Town of Smyrna’s Movie Night gaining a following

SMYRNA — There’s probably no bloodthirsty, famous, toothy, oversized shark lurking in Lake Como … right?

The Town of Smyrna is promoting its free movie night Tuesday at dusk with a tongue-in-cheek approach that maybe raises some doubts:
“No Swimming in Lake Como, Unless you DARE Aug 21st,” begins the news and announcements item listed online at smyrna.delaware.gov.
“Movie Night at the Lake, Playing JAWS.”

The 1970s-style terrifying, suspenseful thriller is the latest theatrical installment in what officials hope will grow into a well-attended series drawing the community together. The town has also reached out to nearby Clayton and Cheswold residents to join the fun.

“We’re trying to bring in more people to enjoy the benefits of living here in Smyrna and coming to visit too,” said series organizer James Markow, a town billing and IT manager.

In case anyone is brave enough to enter Lake Como on “Jaws” night, the town will provide glow sticks for around the neck and Tiki torches to help illuminate the area. Free popcorn will be available and food trucks will be present for other treats.

Mr. Markow, for one, won’t venture anywhere near the water Tuesday, guaranteed.

“ ‘Jaws’ still scares me as much now as it did the first time I watched it,” he said.

The town’s July 19 movie series debut got off to an inauspicious start with the showing of “Jumanji: Welcome to the Jungle” at George C. Wright Jr. Municipal Park at 325 N. Main St. While the movie was well received by the 35 to 40 attendees, many folks left because “the bugs were bad.”

The town made sure to fog the area when “Black Panther” played for an audience of 40 to 50 on Aug. 10, and Mr. Markow said, “the bugs were not as bad.”

The parents surveyed afterward gave a thumbs-up to the experience.

“They said it was great, an easy way to use the playground equipment, watch a movie, go home and get them to bed,” Mr. Markow said. “I was like ‘Exactly!’ ”

Positive reviews

Mr. Markow, Vice Mayor Peter M. Retzlaff and Town Manager Gary Stulir hatched the movie series idea months ago after positive public reviews following a couple shows in 2017 and hope to continue it throughout the year as weather allows. The vice mayor received credit for billing “Jaws” as a must-have showing.

Other than that, Mr. Markow has turned to the younger generation to choose the shows. The emphasis is on attracting families to the movies.

“I’m not a movie buff buy my kids enjoy it and if they do I know others will,” Mr. Markow said.

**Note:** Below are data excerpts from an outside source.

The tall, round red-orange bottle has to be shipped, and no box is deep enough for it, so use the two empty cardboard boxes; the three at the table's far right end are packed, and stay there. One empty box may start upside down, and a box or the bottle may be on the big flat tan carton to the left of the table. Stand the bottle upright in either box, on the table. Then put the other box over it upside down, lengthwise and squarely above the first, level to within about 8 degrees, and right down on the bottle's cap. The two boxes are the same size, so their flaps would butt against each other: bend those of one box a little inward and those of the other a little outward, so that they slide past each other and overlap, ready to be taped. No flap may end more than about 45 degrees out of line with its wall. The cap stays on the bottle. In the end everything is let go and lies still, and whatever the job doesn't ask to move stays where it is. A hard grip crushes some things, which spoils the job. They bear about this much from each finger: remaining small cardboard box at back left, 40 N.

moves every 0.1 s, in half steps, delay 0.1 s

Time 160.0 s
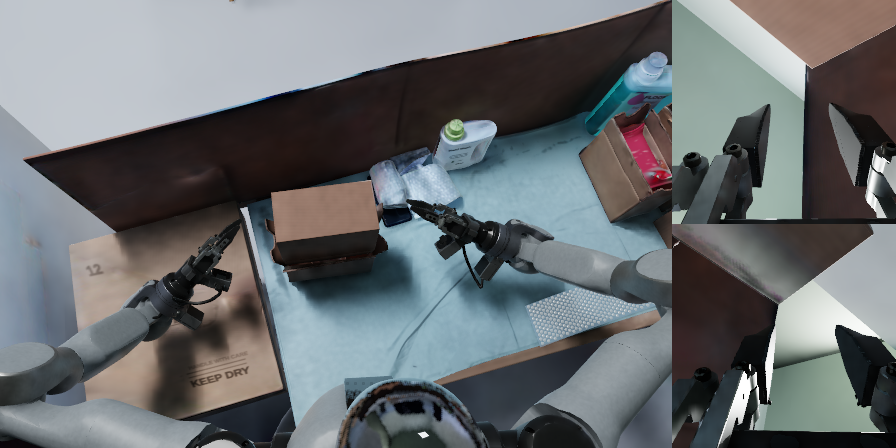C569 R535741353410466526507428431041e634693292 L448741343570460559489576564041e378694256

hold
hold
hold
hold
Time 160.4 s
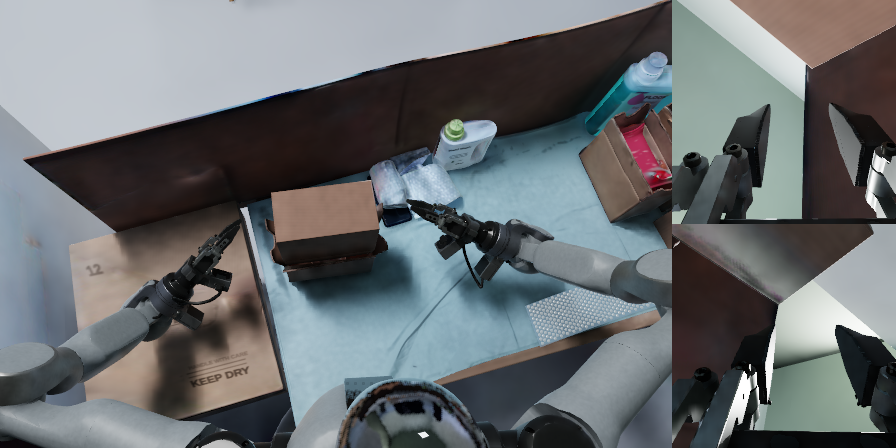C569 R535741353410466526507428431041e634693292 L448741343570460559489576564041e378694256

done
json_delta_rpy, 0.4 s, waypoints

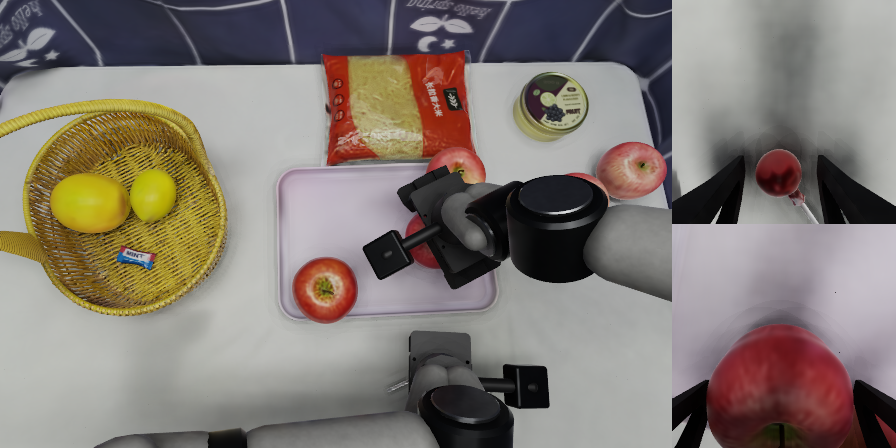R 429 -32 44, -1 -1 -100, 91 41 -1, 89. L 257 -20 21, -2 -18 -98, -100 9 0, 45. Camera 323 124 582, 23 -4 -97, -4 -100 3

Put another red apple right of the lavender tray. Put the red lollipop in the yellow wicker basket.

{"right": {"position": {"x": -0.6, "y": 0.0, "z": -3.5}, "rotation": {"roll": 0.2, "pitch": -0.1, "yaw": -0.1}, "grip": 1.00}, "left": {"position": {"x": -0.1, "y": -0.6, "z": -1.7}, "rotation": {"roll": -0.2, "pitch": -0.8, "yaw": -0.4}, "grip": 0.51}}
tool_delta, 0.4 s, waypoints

Tentatively, “Grease” is scheduled for the big screen at Wright Park on Oct. 18, The movie, released 40 years ago, will coincide with Smyrna High’s homecoming parade and football game, along with the Historic Home Tour.

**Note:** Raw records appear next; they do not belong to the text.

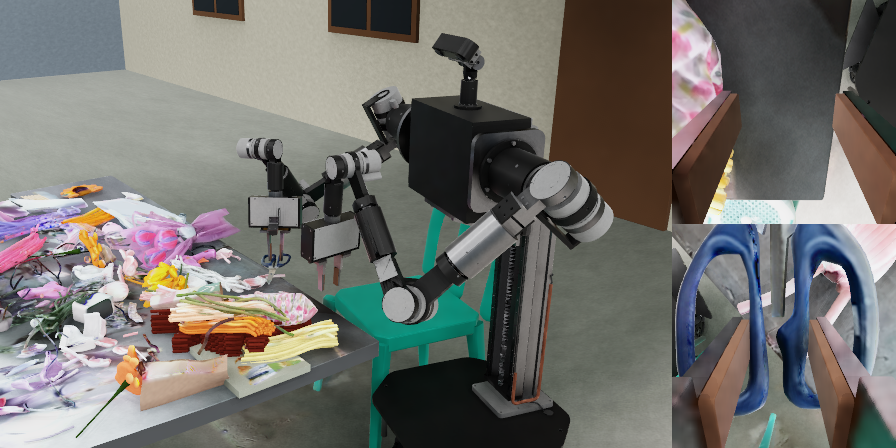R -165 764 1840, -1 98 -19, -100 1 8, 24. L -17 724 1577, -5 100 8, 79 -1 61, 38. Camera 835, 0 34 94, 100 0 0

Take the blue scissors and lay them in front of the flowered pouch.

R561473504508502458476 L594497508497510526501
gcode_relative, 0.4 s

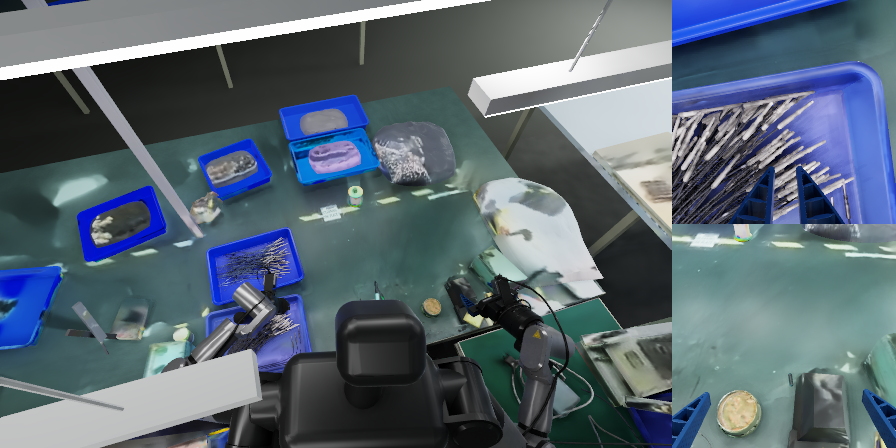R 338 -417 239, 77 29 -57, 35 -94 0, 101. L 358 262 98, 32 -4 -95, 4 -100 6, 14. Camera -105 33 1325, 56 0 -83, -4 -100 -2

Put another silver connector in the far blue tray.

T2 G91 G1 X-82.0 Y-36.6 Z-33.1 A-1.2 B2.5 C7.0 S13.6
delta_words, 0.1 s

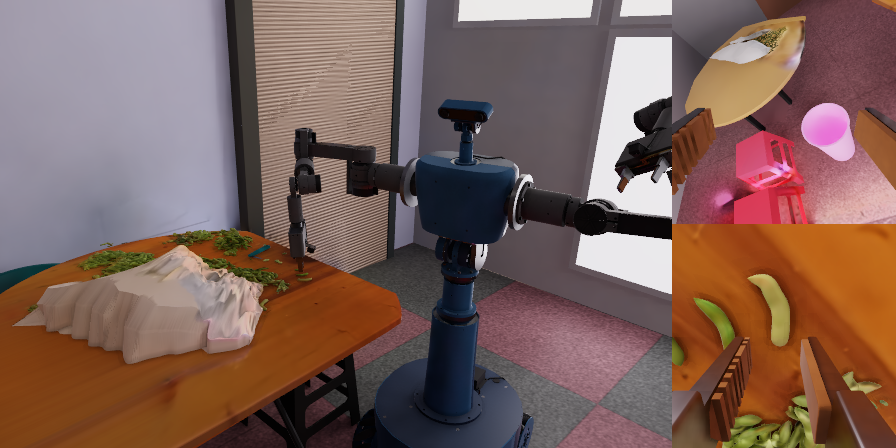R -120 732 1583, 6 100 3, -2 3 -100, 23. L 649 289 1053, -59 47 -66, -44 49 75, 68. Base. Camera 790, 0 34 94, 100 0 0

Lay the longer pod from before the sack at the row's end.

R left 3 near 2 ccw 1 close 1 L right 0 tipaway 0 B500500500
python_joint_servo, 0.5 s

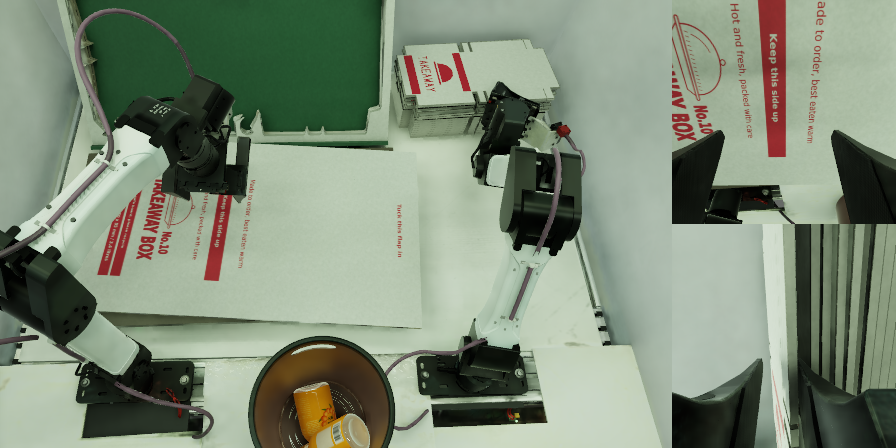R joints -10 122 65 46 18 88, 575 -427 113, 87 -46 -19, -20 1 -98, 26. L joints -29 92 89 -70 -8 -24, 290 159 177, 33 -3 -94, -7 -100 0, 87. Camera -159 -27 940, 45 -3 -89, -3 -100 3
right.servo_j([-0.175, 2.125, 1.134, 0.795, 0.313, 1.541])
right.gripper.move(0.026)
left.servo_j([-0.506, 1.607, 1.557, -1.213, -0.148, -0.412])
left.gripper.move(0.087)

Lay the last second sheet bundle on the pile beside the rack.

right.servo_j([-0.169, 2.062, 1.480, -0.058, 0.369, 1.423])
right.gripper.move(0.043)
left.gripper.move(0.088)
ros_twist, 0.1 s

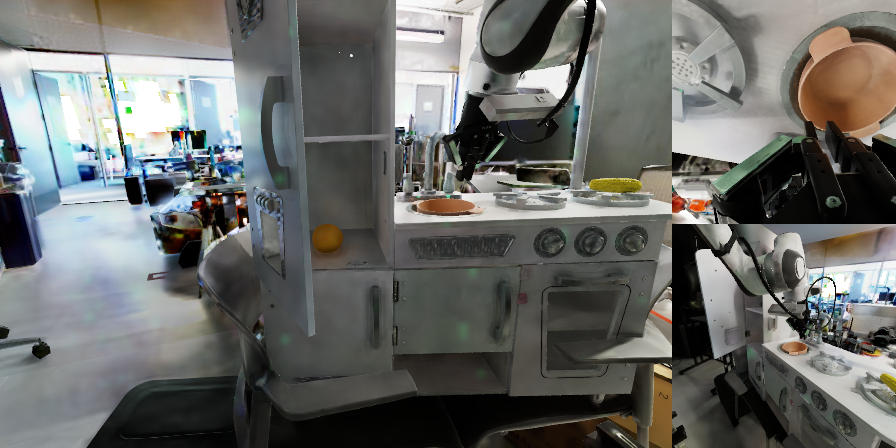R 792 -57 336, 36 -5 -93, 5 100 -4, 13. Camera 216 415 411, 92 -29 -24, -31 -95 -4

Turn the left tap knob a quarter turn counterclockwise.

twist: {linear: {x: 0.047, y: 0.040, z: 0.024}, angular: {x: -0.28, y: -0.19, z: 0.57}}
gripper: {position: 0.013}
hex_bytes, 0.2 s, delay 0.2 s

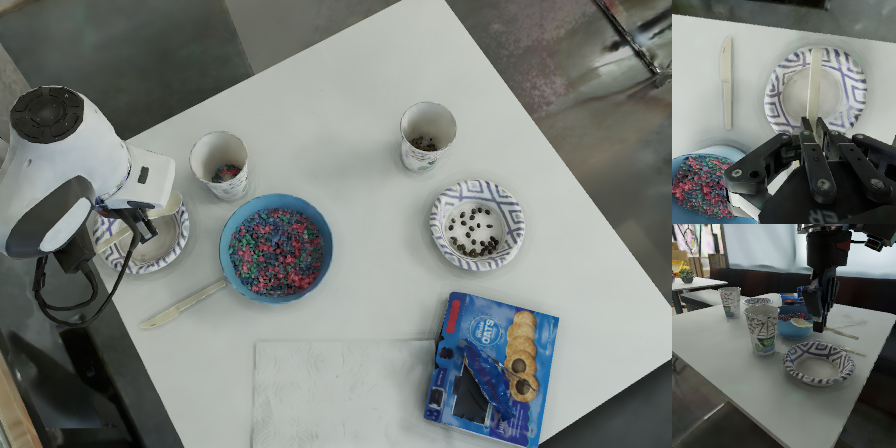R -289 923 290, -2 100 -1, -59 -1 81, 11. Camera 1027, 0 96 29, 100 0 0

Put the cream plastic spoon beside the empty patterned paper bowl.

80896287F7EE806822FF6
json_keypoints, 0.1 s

“Traditionally, the Smyrna High School alumni return for homecoming activities so we felt that it may give them another activity to attend when they come back to visit,” Mr. Stulir said. “The movies are a nice complement to the Smyrna Concert Series and annual Smyrna at Night events.”

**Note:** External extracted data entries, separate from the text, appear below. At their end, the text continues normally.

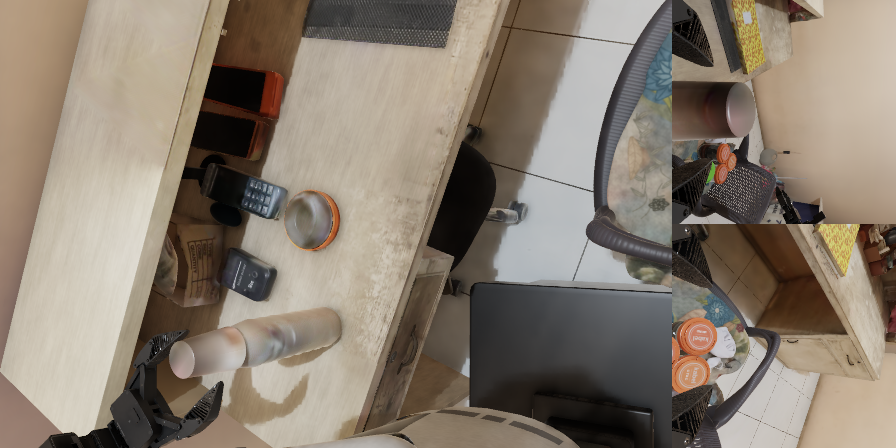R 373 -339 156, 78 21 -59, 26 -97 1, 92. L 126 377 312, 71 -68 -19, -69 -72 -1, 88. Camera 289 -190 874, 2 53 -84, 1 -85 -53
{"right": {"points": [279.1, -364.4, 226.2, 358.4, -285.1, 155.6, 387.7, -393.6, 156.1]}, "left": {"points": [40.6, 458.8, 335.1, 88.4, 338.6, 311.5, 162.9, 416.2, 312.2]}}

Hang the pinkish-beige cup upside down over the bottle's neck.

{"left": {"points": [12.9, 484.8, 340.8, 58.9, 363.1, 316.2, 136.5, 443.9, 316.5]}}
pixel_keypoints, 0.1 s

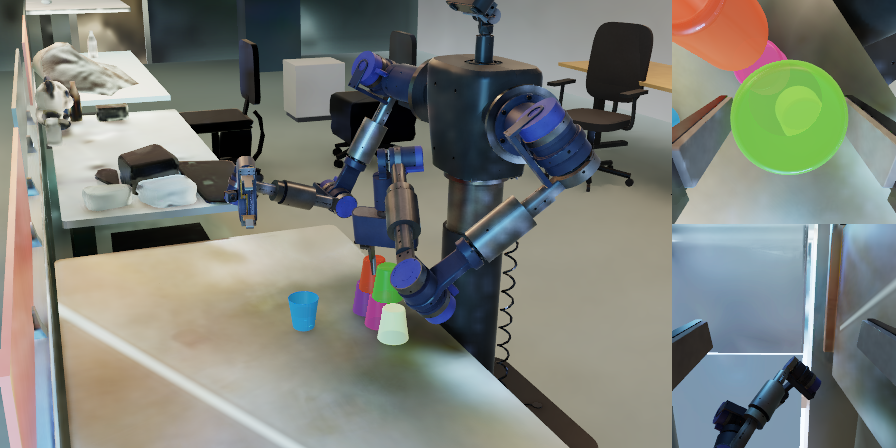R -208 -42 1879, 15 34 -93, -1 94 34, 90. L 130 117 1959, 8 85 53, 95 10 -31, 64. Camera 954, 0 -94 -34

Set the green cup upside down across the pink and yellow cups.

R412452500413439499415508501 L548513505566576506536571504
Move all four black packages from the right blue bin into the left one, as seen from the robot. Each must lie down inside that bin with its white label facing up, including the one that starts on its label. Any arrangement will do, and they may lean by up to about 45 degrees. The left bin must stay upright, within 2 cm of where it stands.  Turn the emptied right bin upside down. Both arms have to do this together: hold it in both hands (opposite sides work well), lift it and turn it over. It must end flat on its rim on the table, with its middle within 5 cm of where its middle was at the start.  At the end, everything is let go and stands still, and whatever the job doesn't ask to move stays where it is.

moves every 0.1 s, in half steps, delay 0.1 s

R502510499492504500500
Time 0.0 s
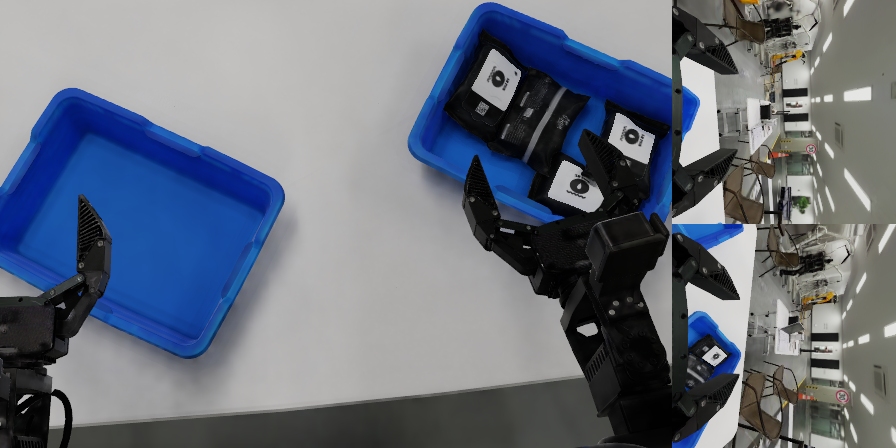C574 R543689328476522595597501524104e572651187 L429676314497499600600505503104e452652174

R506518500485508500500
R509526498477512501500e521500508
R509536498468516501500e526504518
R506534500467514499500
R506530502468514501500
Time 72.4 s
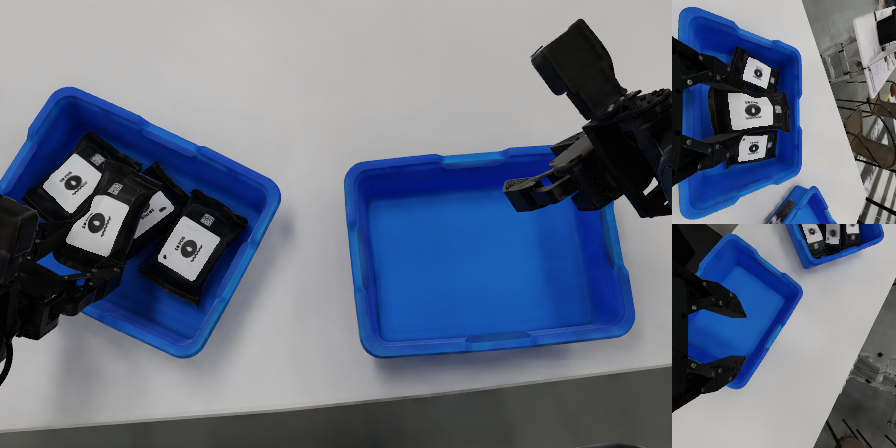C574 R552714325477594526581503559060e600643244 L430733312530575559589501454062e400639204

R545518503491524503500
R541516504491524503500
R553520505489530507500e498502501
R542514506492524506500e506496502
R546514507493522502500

The town plans to host at least two more movies in 2018, but the titles and dates are to be determined. Possible movies include both of “The Incredibles” flicks and “Avengers: Infinity War.”

“As we finalize the other movies, we will release the date and movie selection on our website, social media and app,” Mr. Stuliir said.

When it gets colder, Mr. Markow said, “we’ll serve hot chocolate.”

Mr. Retzlaff described the venture as “a great opportunity to give more back to the community. In my three years as vice mayor, I have had the opportunity to work with a great group of individuals on council, as well as the town staff, … and I feel it has always been a priority of council and town staff to give back to the community.

“As long as it continues to be successful and fiscally sound, I hope the movie nights in Smyrna continue in the future with bigger and better events.”

According to officials, each movie costs $300 to show due to a licensing fee. An 11 foot by 18 foot screen and small projector cost just under $400. The town used the public address system it already had to project the sound. The system was tested late last week to make sure there were no big screen glitches Tuesday.

Mr. Markow said he built a frame for the screen and an apparatus to attach it to the dock. Afterward, his 12-year-old daughter helps him take it down.

According to Vice Mayor Retzlaff, “Movie nights in Smyrna are a collaborative effort of town council, town management, and staff.

“The movie nights actually started last fall on a limited basis with some success, so we collectively decided to give it another chance this year on a full scale basis – based upon the positive reaction we, the town, were getting from the success of the Summer Concert Series we launched this year.”